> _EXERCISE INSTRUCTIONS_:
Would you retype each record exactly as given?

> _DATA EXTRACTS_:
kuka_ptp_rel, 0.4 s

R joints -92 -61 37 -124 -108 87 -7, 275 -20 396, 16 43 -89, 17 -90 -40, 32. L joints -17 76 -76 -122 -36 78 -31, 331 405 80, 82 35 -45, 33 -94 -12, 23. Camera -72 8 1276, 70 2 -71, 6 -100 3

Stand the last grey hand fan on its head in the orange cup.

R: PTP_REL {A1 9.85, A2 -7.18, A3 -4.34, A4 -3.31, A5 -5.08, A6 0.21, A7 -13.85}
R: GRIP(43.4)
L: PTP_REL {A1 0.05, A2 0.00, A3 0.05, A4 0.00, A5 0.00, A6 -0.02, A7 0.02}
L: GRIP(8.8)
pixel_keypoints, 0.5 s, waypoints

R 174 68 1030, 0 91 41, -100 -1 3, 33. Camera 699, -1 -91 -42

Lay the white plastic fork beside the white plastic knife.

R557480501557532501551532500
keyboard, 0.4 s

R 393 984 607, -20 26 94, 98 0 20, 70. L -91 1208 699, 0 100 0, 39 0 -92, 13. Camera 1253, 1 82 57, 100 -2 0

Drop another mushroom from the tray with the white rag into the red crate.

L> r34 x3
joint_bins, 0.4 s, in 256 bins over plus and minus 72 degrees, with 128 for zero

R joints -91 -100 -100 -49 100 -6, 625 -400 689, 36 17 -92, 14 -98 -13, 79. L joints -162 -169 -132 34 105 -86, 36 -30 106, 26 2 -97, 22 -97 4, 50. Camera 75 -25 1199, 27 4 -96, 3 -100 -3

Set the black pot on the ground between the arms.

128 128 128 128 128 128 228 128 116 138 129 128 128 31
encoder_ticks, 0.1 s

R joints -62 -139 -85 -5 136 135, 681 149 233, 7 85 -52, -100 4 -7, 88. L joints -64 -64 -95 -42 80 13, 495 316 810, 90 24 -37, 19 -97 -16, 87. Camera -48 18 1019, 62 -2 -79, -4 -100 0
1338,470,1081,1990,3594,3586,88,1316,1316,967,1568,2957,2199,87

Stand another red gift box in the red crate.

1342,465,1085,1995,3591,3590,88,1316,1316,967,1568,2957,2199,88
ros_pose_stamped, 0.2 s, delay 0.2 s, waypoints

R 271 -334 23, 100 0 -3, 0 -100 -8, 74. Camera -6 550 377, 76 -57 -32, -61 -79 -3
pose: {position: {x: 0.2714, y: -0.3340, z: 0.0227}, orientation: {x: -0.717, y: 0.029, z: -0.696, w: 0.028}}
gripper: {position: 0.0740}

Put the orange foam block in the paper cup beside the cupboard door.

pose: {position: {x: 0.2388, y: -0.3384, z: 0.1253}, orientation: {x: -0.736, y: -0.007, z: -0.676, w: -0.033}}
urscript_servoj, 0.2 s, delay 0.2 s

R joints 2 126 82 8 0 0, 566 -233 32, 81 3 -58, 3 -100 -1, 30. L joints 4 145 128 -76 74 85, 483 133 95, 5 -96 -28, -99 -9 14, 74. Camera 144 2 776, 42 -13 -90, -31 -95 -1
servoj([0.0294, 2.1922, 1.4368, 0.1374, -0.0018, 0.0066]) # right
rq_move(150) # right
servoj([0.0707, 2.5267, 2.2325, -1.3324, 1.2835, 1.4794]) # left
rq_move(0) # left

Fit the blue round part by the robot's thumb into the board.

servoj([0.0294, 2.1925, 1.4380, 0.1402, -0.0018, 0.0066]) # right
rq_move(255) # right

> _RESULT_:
kuka_ptp_rel, 0.4 s

R joints -92 -61 37 -124 -108 87 -7, 275 -20 396, 16 43 -89, 17 -90 -40, 32. L joints -17 76 -76 -122 -36 78 -31, 331 405 80, 82 35 -45, 33 -94 -12, 23. Camera -72 8 1276, 70 2 -71, 6 -100 3

Stand the last grey hand fan on its head in the orange cup.

R: PTP_REL {A1 9.85, A2 -7.18, A3 -4.34, A4 -3.31, A5 -5.08, A6 0.21, A7 -13.85}
R: GRIP(43.4)
L: PTP_REL {A1 0.05, A2 0.00, A3 0.05, A4 0.00, A5 0.00, A6 -0.02, A7 0.02}
L: GRIP(8.8)
pixel_keypoints, 0.5 s, waypoints

R 174 68 1030, 0 91 41, -100 -1 3, 33. Camera 699, -1 -91 -42

Lay the white plastic fork beside the white plastic knife.

R557480501557532501551532500
keyboard, 0.4 s

R 393 984 607, -20 26 94, 98 0 20, 70. L -91 1208 699, 0 100 0, 39 0 -92, 13. Camera 1253, 1 82 57, 100 -2 0

Drop another mushroom from the tray with the white rag into the red crate.

L> r34 x3
joint_bins, 0.4 s, in 256 bins over plus and minus 72 degrees, with 128 for zero

R joints -91 -100 -100 -49 100 -6, 625 -400 689, 36 17 -92, 14 -98 -13, 79. L joints -162 -169 -132 34 105 -86, 36 -30 106, 26 2 -97, 22 -97 4, 50. Camera 75 -25 1199, 27 4 -96, 3 -100 -3

Set the black pot on the ground between the arms.

128 128 128 128 128 128 228 128 116 138 129 128 128 31
encoder_ticks, 0.1 s

R joints -62 -139 -85 -5 136 135, 681 149 233, 7 85 -52, -100 4 -7, 88. L joints -64 -64 -95 -42 80 13, 495 316 810, 90 24 -37, 19 -97 -16, 87. Camera -48 18 1019, 62 -2 -79, -4 -100 0
1338,470,1081,1990,3594,3586,88,1316,1316,967,1568,2957,2199,87

Stand another red gift box in the red crate.

1342,465,1085,1995,3591,3590,88,1316,1316,967,1568,2957,2199,88
ros_pose_stamped, 0.2 s, delay 0.2 s, waypoints

R 271 -334 23, 100 0 -3, 0 -100 -8, 74. Camera -6 550 377, 76 -57 -32, -61 -79 -3
pose: {position: {x: 0.2714, y: -0.3340, z: 0.0227}, orientation: {x: -0.717, y: 0.029, z: -0.696, w: 0.028}}
gripper: {position: 0.0740}

Put the orange foam block in the paper cup beside the cupboard door.

pose: {position: {x: 0.2388, y: -0.3384, z: 0.1253}, orientation: {x: -0.736, y: -0.007, z: -0.676, w: -0.033}}
urscript_servoj, 0.2 s, delay 0.2 s

R joints 2 126 82 8 0 0, 566 -233 32, 81 3 -58, 3 -100 -1, 30. L joints 4 145 128 -76 74 85, 483 133 95, 5 -96 -28, -99 -9 14, 74. Camera 144 2 776, 42 -13 -90, -31 -95 -1
servoj([0.0294, 2.1922, 1.4368, 0.1374, -0.0018, 0.0066]) # right
rq_move(150) # right
servoj([0.0707, 2.5267, 2.2325, -1.3324, 1.2835, 1.4794]) # left
rq_move(0) # left

Fit the blue round part by the robot's thumb into the board.

servoj([0.0294, 2.1925, 1.4380, 0.1402, -0.0018, 0.0066]) # right
rq_move(255) # right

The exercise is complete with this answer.